Israel exists in a difficult neighbourhood. It’s our only Jewish state. It’s no longer a young country - we will celebrate its 75th birthday next Spring. And we should celebrate the miracle of its existence and its success. It remains a refuge for Jews around the world in their time of need – just look at the many thousands of Jews from both Ukraine and from Russia who have flocked their since war broke out in February. As Golda Meir – Israel’s first and so far only female Prime Minister - said fifty years ago – “We do not rejoice in victories. We rejoice when a new kind of cotton is grown and when strawberries bloom in Israel.” She would have had a lot to rejoice about in this modern Start Up Nation. And yet – obviously – Israel has her share of problems. Israel is not a perfect democracy. I worry about the upcoming elections and who will win them. I protest the occupation and discrimination both within and beyond Israel’s borders, even as I accept that every country has a fundamental priority to safeguard the welfare first and foremost of its own citizens.

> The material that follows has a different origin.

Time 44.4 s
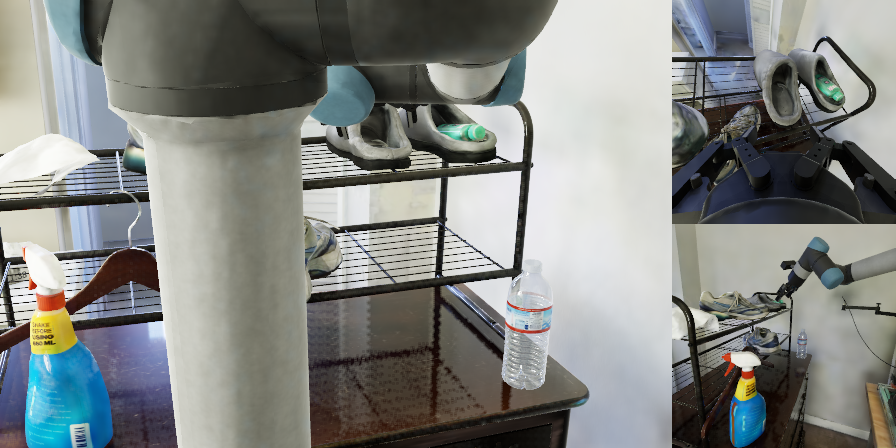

Our torah portion this morning – from Nitzavim, chapter 29 of Deuteronomy – reminds us that we stand before God. All of us, from the loftiest chieftains and princes to the lowliest wood-cutter and water-carrier. We stand before God to renew the covenant. We are advised to keep our faith and to love God, so that we will flourish in the land that God promised to our ancestors, Abraham, Isaac and Jacob. We are reminded to keep the mitzvot – God’s commandments – and the laws written in the Torah. And like this we will return – tashuv - to God – this is our act of teshuva.


Whether we stand in Flushing or Falasteen, Queens or the Krayot, on Yom Kippur we are presented with a choice: life or death, blessing or curse. And on Yom Kippur we are urged to choose life. Our Reform Judaism, our progressive values dictate it also. That we should work for a better world for all of humanity. Not “progressive except for Palestine” but davka that Palestine, that Israel can shine as a light to the nations through its remarkable democracy and progressive values.